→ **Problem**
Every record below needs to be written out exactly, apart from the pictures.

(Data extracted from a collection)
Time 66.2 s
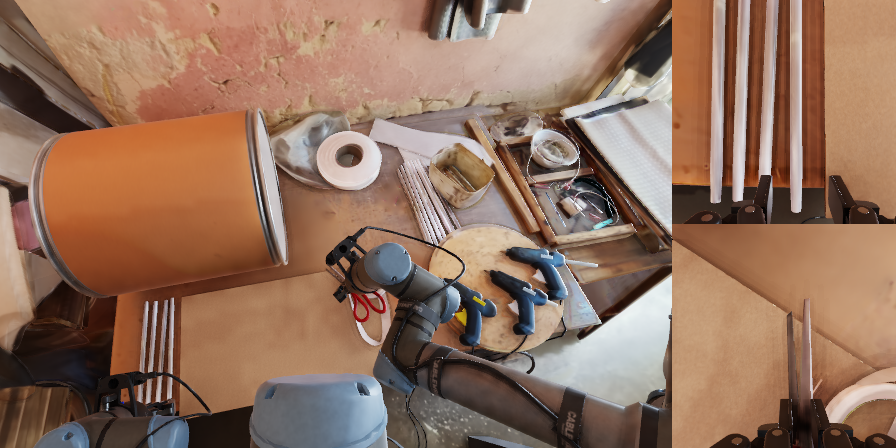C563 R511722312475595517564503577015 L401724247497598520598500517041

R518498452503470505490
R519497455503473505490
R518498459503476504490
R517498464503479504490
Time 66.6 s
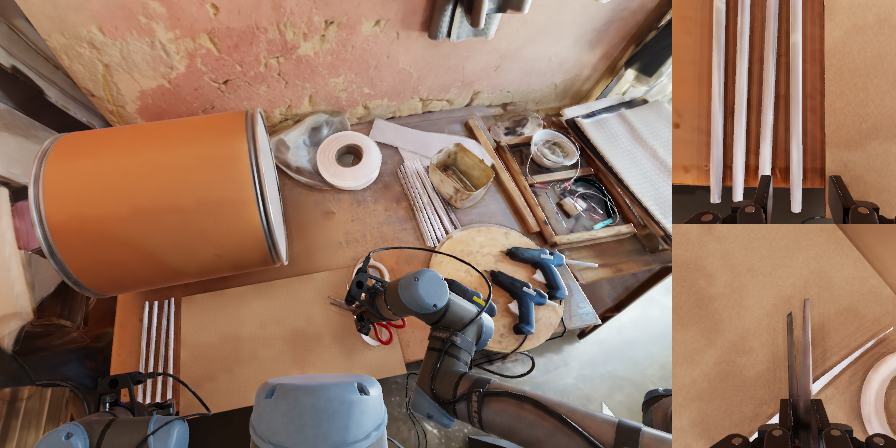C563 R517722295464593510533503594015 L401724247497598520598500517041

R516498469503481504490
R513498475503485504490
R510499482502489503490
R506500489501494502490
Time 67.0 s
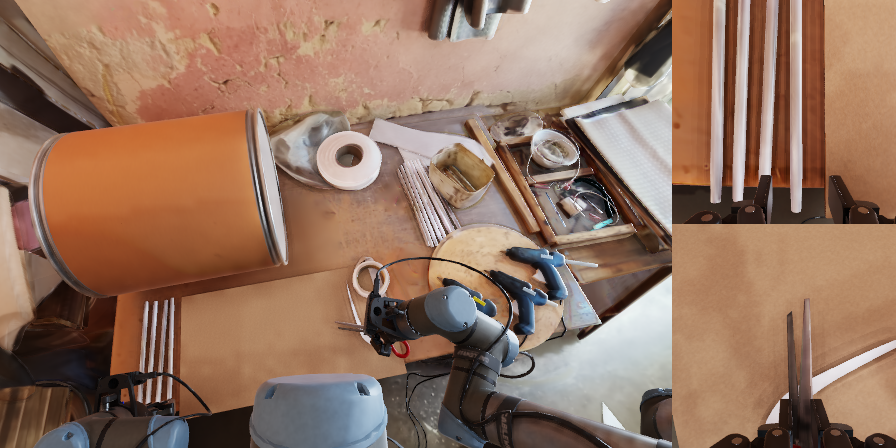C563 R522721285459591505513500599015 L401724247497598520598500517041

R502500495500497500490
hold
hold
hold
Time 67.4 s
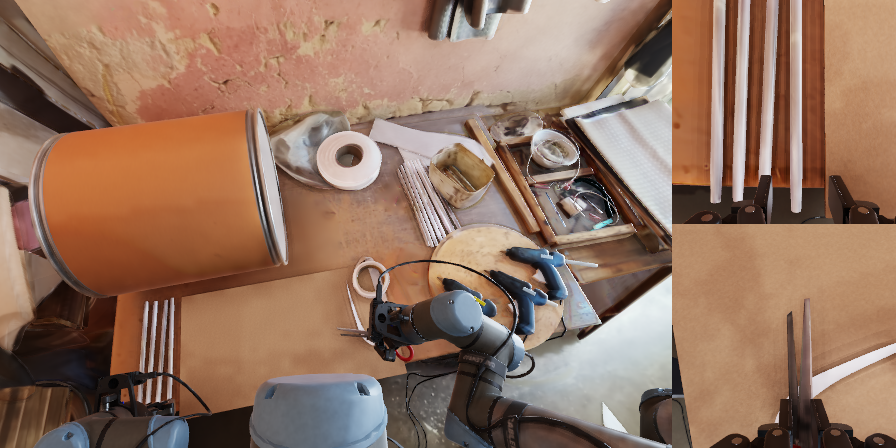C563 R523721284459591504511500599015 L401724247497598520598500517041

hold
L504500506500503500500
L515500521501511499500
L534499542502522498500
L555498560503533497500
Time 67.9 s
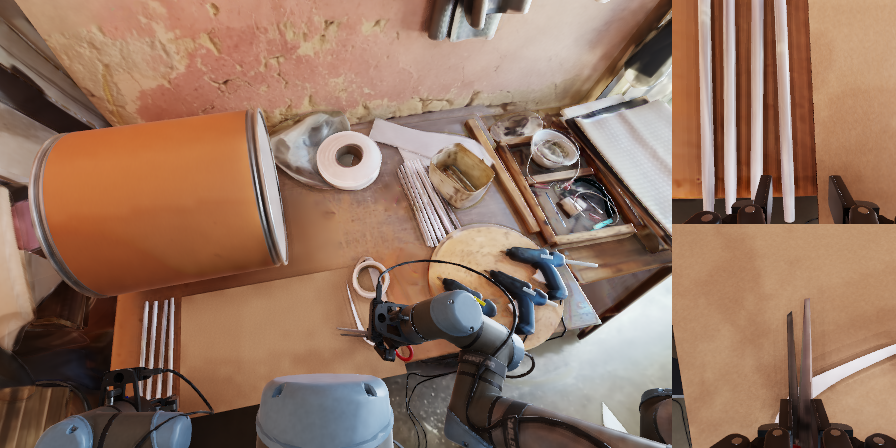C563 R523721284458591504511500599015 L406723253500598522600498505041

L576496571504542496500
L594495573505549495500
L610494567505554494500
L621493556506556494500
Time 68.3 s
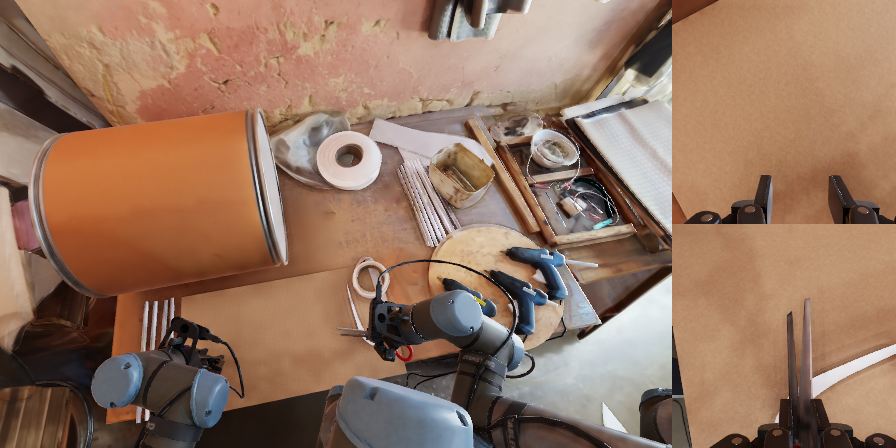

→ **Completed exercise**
Time 66.2 s
C563 R511722312475595517564503577015 L401724247497598520598500517041

R518498452503470505490
R519497455503473505490
R518498459503476504490
R517498464503479504490
Time 66.6 s
C563 R517722295464593510533503594015 L401724247497598520598500517041

R516498469503481504490
R513498475503485504490
R510499482502489503490
R506500489501494502490
Time 67.0 s
C563 R522721285459591505513500599015 L401724247497598520598500517041

R502500495500497500490
hold
hold
hold
Time 67.4 s
C563 R523721284459591504511500599015 L401724247497598520598500517041

hold
L504500506500503500500
L515500521501511499500
L534499542502522498500
L555498560503533497500
Time 67.9 s
C563 R523721284458591504511500599015 L406723253500598522600498505041

L576496571504542496500
L594495573505549495500
L610494567505554494500
L621493556506556494500
Time 68.3 s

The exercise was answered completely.